Yazıya öncelikle pornografi kelimesinin etimolojik kökenini ele alarak başlayacağım*. Yunanca “porno: fahişe”, “graphein: yazmak” ve bu kelimelerin birleşimiyle “pornographos: fahişeler hakkında yazılar yazmak” anlamına geliyor.
Pornografinin tarihine baktığımızda pek çoğumuzu hayret içerisinde bırakacak eserlerle karşılaşmaktayız. Bundan 28.000 yıl öncesine ait, yukarıda da göreceğiniz kadın bedeni heykelinin ilk cinsel tasvir olduğu düşünülüyor (Rawson, 1973).
Bu tasvirin hem erotik eğlence amaçlı hem doğurganlık ayinlerinde kullanıldığı tahmin ediliyor. Hindistan, Nepal, Sri Lanka, Japonya, Çin, Mısır gibi bölgelerde ise cinsel eylemi doğa üstü güçlerle ilişkilendirilen pek çok tasvir bulunmakta. 4000 yıl önceye ait olduğu düşünülen Çin’in kuzeydoğusundaki Xinjiang bölgesinde bulunan Kangjiashimenji Petrogliflerinde ise bir bereket ayini resmedilmiş. Bu petroglifte grup seks ve biseksüellikle ilgili temalar da bulunuyor.

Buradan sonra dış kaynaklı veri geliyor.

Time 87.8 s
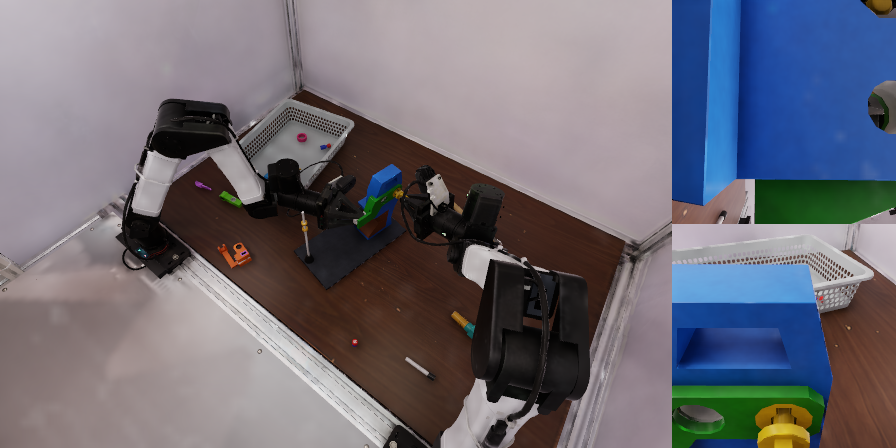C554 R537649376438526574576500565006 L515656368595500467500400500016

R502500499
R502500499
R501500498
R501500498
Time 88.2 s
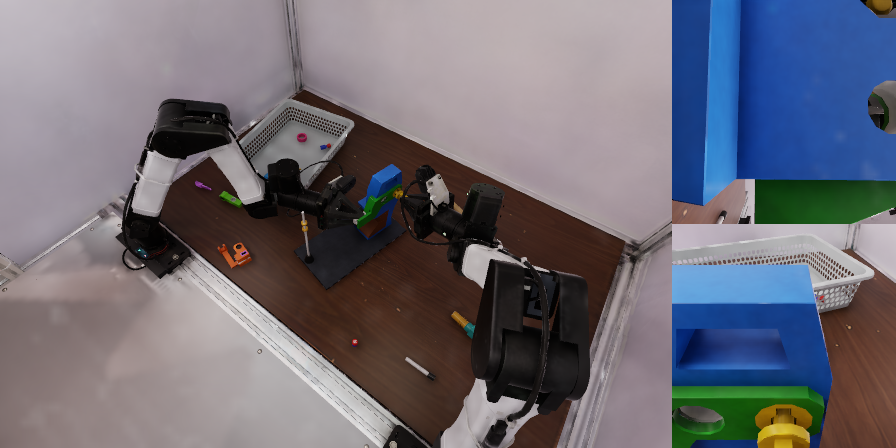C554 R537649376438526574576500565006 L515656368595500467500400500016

İsrail müzesinde sergilenen bundan 4000 yıl önce Babillerden kaldığı düşünülen bir taş plakta da anal seks sergilenmekte. Babiller döneminde cinselliğin çok özgür yaşandığı biliniyor (yaşadığımız şu günlerle kıyaslayınca tüm gelişmeler doğrusal ilerleme kaydedememiş ne yazık ki diyoruz). Bu tasvirden yola çıkarak hamileliğin nedeninin vajinal penetrasyon olduğunun keşfedildiği ve anal seksin bir doğum kontrol yöntemi olarak kullanıldığı düşünülüyor.

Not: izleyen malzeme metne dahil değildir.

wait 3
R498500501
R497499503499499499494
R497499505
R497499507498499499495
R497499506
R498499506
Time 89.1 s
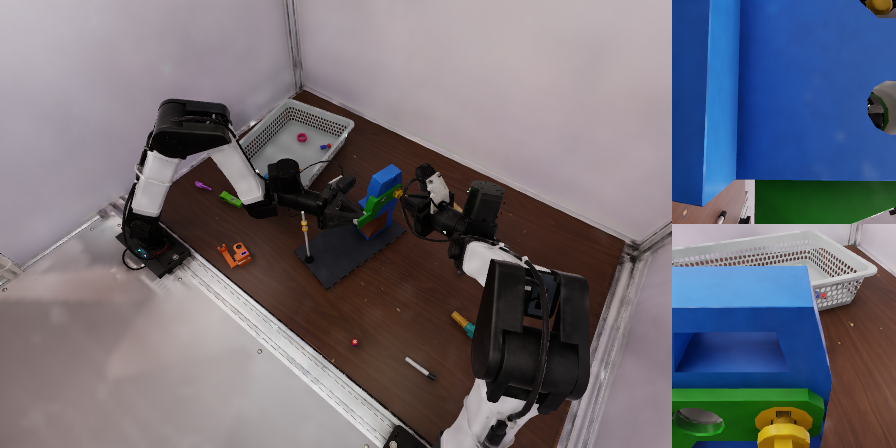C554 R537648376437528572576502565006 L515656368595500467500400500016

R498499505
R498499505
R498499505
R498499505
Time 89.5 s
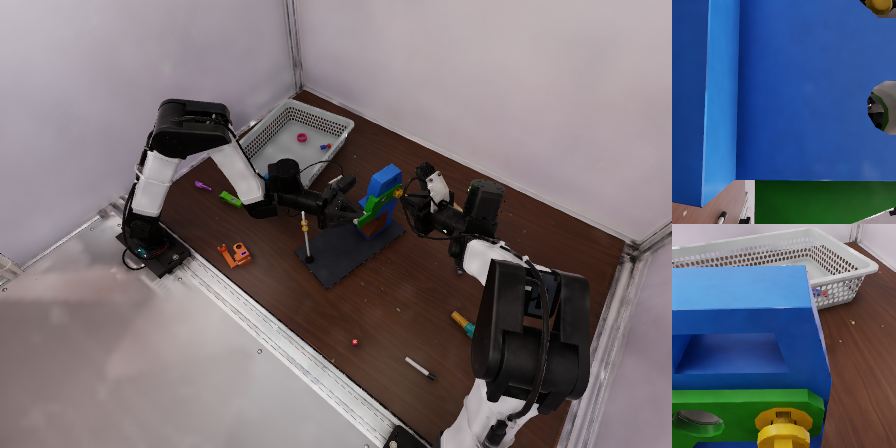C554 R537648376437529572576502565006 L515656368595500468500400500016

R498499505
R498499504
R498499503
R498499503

Antik Yunan ve Roma döneminde ise pek çok halka açık alanda çömleklerden heykellere, vazolardan duvarlara kadar cinsellikle ilgili görseller sergilenmiş.

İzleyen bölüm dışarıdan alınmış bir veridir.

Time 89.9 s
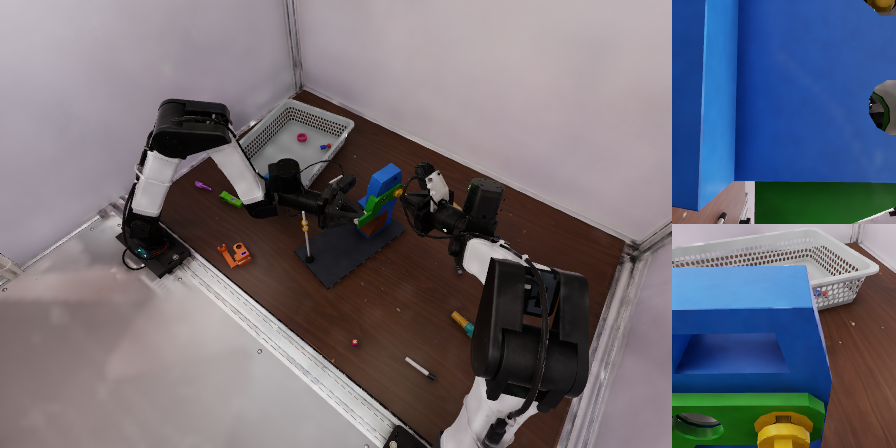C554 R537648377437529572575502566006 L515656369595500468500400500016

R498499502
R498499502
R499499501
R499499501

Pompei’de yine cinsel içerikli tasvirler pek çok kamusal alanda yer almakta. Pompei’deki pek çok sanat eseri düz iki boyutlu çalışmalar değil, derinlik algısı olan üç boyutlu tasvirler. Özellikle Roma kültüründe önemli bir yeri olan hamamlarda cinsel içerikli freskler sıklıkla bulunurmuş. Cinsellikten keyif alma rolü o zamanlarda da erkeklerin tekeline verilmiş (Tabii ki şaşırmadık). Özellikle soylular arasında evlilikler soyun devamını sağlamak amacıyla yapılır, çiftin birbirinden cinsel zevk talep etmesi hoş karşılanmazmış. Erkeğin cinsel fantezilerini, para ödediği çoğunluğu köle olan seks işçileri ile yaşaması bekleniyormuş. Seks işçiliği yasa dışı değil ve oldukça yaygınmış (Bütün felaketlerin nedeni gibi Pompei’deki yanardağ felaketi de “ahlaksız”lıkla ilişkilendirilen bir durum. MS 79’daki yanardağ patlamasından sonra 200.000 kişinin hayatını kaybetmesiyle şehrin ortadan kalkışı, pek çok kişi için cinselliğin her türlü cinsel yönelimle özgürce yaşanmasına bağlanıyor).
MS 4. yüzyılda ise pornografinin ilk önemli yazılı eserlerinden Kamasutra yazılmış. Sizi sıkmamak adına bundan sonraki kısımdaki tarih anlatımında önemli bulduğum kısımları vurgulamaya çalışacağım.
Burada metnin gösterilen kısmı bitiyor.